Math foundations

Expected Value: The Pure Definition

The idea

Expected value is not optimism. It is a weighted average of outcomes, where each outcome is multiplied by its probability. One big win and many small losses can still average to a negative number. The lottery is the classic example: a huge jackpot with tiny probability often loses money on average once ticket cost is included.

EV answers a long-run question: if you repeated the same bet many times, what would you earn or lose per trial on average? It does not promise any single trial will land near that number. It compares options on one scale before you commit.

EV = sum of (probability x value). Probabilities across all outcomes must sum to 1.

Example: build expected value from outcomes

List every outcome, assign a probability to each, assign a numeric value. Expected value is the probability-weighted average: EV = sum of (p x value). One flashy upside does not help if its probability is tiny.

Rare big win, common small wins, and frequent losses.

Big win

Probability: 10%

Value: 100

Contribution: 10.0% x 100 = 10.00

Small win

Probability: 35%

Value: 20

Contribution: 35.0% x 20 = 7.00

Loss

Probability: 55%

Value: -10

Contribution: 55.0% x -10 = -5.50

Contribution bars: each outcome's p x value

Outcome values on a number line (bar height = probability)

Expected value

11.50

Probability sum

100%

Probabilities sum to 100%. Outcome weights are valid.

Outcome	p	Value	p x value
Big win	10.0%	100	10.00
Small win	35.0%	20	7.00
Loss	55.0%	-10	-5.50
Expected value (sum)			11.50

Expected value is +11.50. If you repeated this bet many times, you would come out ahead on average by about 11.50 per trial.

Step by step

1. List outcomes. Every mutually exclusive case that can happen: win big, win small, lose, break even. Do not leave gaps.

2. Assign probabilities. Each outcome gets a weight between 0 and 1. All weights together must sum to 100%.

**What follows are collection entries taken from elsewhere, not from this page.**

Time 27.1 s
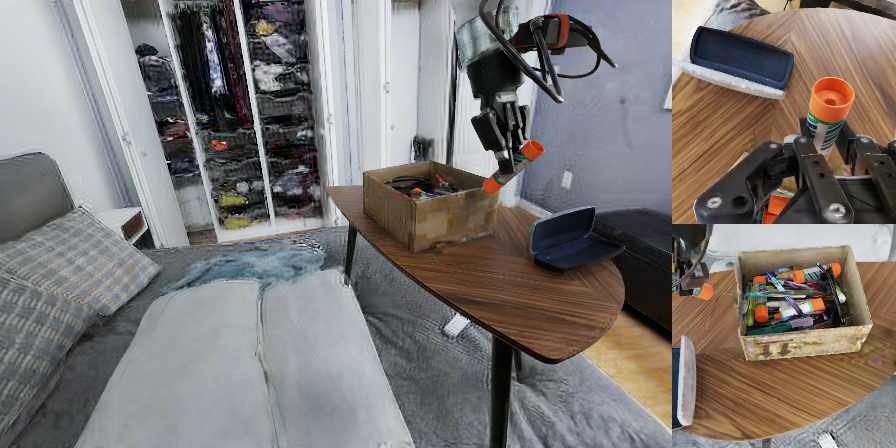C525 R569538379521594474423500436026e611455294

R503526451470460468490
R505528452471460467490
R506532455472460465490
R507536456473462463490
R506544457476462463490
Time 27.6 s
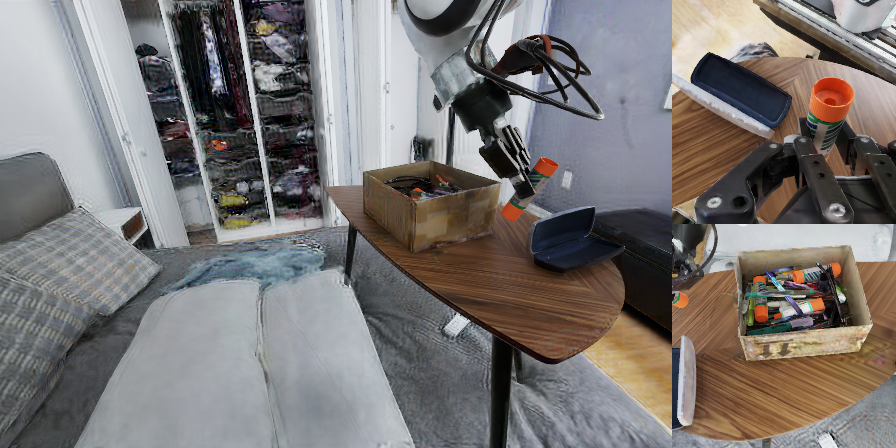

3. Assign values. Use the same unit for every outcome: dollars, points, hours saved. Losses are negative.

4. Multiply and add. Each row contributes p x value. Expected value is the sum of those contributions.

The math

Definition

EV = p₁x₁ + p₂x₂ + ... + pₙxₙ

Probabilities should sum to 1 across the full outcome set.

Per-outcome weight

Contribution_i = p_i × x_i

Each outcome pulls EV toward its value in proportion to how likely it is. Rare huge wins contribute little unless probability is high enough.

Fair bet

EV = 0 means break-even on average

A fair coin win/lose game with equal payoffs has EV = 0. Individual trials still swing; the long-run average sits at zero.

Common mistakes

Using the best-case outcome instead of the full list. Forgetting to include losses or costs. Probabilities that do not sum to 100%. Treating a positive EV as a guarantee for one try. EV ranks bets; it does not remove variance or downside risk.

A simple application

Once EV is clear, campaign bets, inventory policies, and pipeline choices become comparable on one scale instead of best-case storytelling. The applied posts on expected value, probability, and stockout risk layer business costs and constraints on top of this definition.